I've tried using OpenMP with a single #pragma omp parallel for
, and it resulted in my programme going from a runtime of 35s (99.6% CPU) to 14s (500% CPU), running on Intel(R) Xeon(R) CPU E3-1240 v3 @ 3.40GHz. That's the difference between compiling with g++ -O3
and g++ -O3 -fopenmp
, both with gcc (Debian 4.7.2-5) 4.7.2
on Debian 7 (wheezy).
Why is it only using 500% CPU at most, when the theoretical maximum would be 800%, since the CPU is 4 core / 8 threads? Shouldn't it be reaching at least low 700s?
Why am I only getting a 2.5x improvement in overall time, yet at a cost of 5x in CPU use?
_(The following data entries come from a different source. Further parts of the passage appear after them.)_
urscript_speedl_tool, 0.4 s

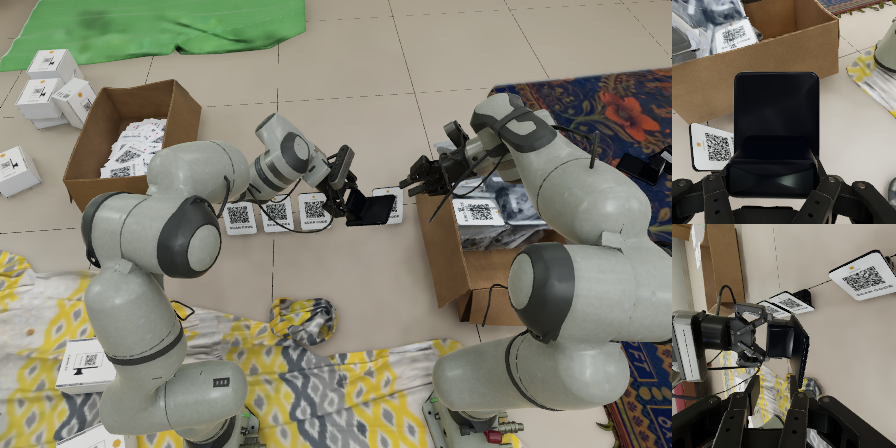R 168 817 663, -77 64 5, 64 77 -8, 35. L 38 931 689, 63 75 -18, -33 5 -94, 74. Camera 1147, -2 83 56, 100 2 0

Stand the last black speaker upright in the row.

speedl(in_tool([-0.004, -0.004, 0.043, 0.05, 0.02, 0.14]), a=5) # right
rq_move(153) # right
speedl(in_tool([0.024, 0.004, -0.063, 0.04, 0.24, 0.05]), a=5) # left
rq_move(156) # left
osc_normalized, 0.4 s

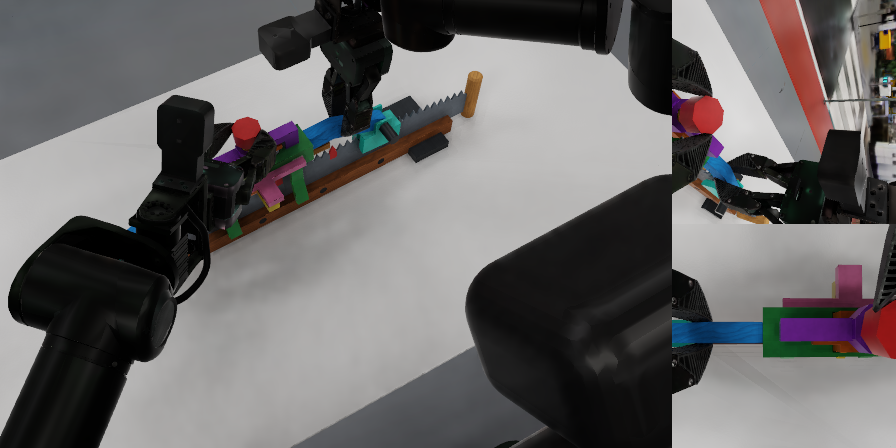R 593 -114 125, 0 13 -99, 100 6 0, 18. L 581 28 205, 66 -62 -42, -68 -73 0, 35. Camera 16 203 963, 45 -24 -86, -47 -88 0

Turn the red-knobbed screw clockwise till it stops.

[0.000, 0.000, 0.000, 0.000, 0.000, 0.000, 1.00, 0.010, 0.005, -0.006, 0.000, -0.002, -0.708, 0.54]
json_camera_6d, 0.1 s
Cache thrashing?
The whole programme is based on C++ string
manipulation, with recursive processing (using a lot of .substr(1)
and some concatenation), where said strings are continuously inserted into a vector
of set
.
In other words, basically, there are about 2k loop iterations done in a single parallel for loop, operating on vector
, and each one of them may do two recursive calls to itself w/ some string
.substr(1)
and + char
concatenation, and then the recursion terminates with set
.insert
of either a single string or a concatenation of two strings, and the said set
.insert
also takes care of a significant number of duplicates that are possible.
Everything runs correctly and well within the spec, but I'm trying to see if it can run faster. :-)